I don't believe there is any aspect of photography which I would change. Perhaps I would change the way it is thought of – particularly whether it is art – although that has been happening on a continuous basis since the inception of the craft.

:: If photography is a large portion of your income, is there any pressure to maybe take more iconic style landscapes, or maybe a different genre entirely?

Thankfully, as it currently stands, photography plays no part in my income. I had tried to make it so in the summer of 2019, in the form of selling prints at art shows. For one reason or another – whether my prices were too high, my work not marketable enough, etc. – things didn't work out as I had hoped. I actually ended up receiving more money from the awards some shows gave out than I did through any sales. Past that, I had thought about trying my hand at architectural photography so as to make a sustainable income. At the end of the day, the pressure of making a living off print sales is not something I find enjoyment in. The stress of figuring out how to price my work, what mediums to offer, open versus limited editions, etc. – it all is too much and takes away from my enjoyment of the craft. I would much rather make money off my writings and future teachings and talks.

:: What is one misconception of your photography that you deal with and how do you handle it?

Since I'm not active on social media, I don't often receive any sort of interaction with my photography, negative or positive. The last time I can remember someone mentioning anything negative about it was while I was attempting to sell my work at a convention in a mall. Two men came walking past, saw a photograph I had taken of the Grand Teton mountains, and the one commented that he could easily go and take the same photograph. Rather than take offense to it, I laughed it off and told him to "go ahead and try."

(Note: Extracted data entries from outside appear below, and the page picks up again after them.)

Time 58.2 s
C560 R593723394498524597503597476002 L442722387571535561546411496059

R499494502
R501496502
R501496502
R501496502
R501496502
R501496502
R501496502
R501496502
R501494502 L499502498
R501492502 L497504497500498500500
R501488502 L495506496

Other than that one instance, I can't recall any misconceptions about my photography which were had, or at least expressed to me. Even if there were, at the end of the day, my photography holds within it meaning for myself. If others don't understand it, it's no sweat off my back.

:: As someone who has also dealt with some mental health has photography helped you? Are there any aspects of the profession you've found that doesn't benefit you when it comes to your wellbeing...and when the thing that has helped you is causing added do you keep it fun and important?

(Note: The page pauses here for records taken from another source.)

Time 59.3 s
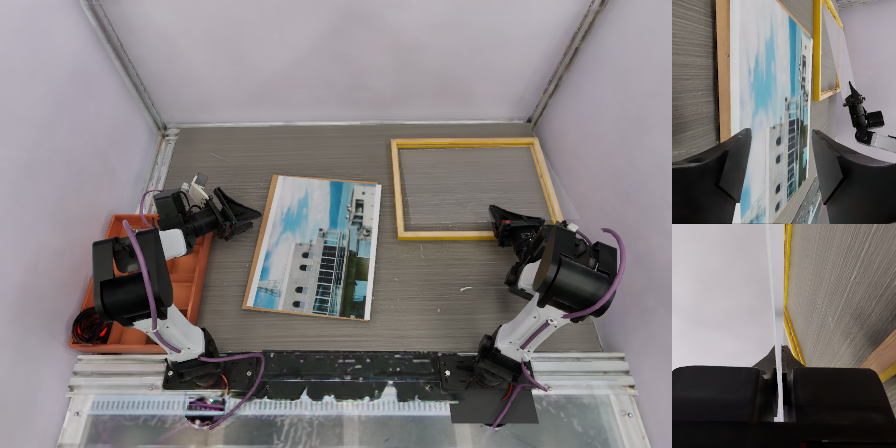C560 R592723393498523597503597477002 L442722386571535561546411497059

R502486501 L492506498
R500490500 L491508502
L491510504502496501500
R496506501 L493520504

When I picked up my own DSLR for the first time in 2014, I was at the lowest point in my life. At only 15 years old, I was facing heavy bouts of depression and anxiety, paired with feelings of absolute despair and helplessness. Pair this with my being in a new school district for my first year in high school. Things weren't looking the best for me. But through photography, I have learned to express myself, to show the world how I see and what I feel. As the years have gone on, photography has primarily been a blessing. However, there have been instances whereas it has not been the most beneficial. For instance, I had mentioned the art shows in 2019. During that time, I placed myself under a lot of pressure to make things work, though such things were out of my control. I wanted little more than to make money off my photography and, when it didn't work out, the stress really began to get to me, bringing me back into the darkness I had (mostly) gotten away from. While I managed to push away those feelings after a few months of contemplation and reevaluation of self, they came back – albeit for less time – when the COVID-19 pandemic hit, and I was left unemployed for a bit of time.

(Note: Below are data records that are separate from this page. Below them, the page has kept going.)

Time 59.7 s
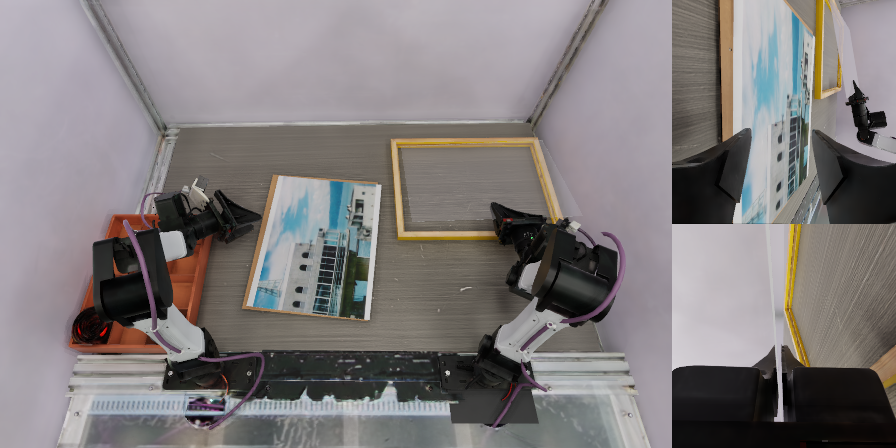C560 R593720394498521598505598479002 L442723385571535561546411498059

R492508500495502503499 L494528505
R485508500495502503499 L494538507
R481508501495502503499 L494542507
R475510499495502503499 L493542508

These days, it is the pairing of photography and nature that help my mental health maintain some sort of stabilization. The greatest joy in my life is spending time walking through the woods, my girlfriend aside me and my camera in my backpack, as I work to find meaning in life through art.

Cody Schultz

Chase after whatever it is you are desiring. If you have always wanted to be interviewed about your photography, contact an online publication or podcast, and simply ask. If you want to teach a photography class or present a lecture, contact a local photography club and pitch them your ideas. The worst they can say is no – then, you just move on to the next one and try again.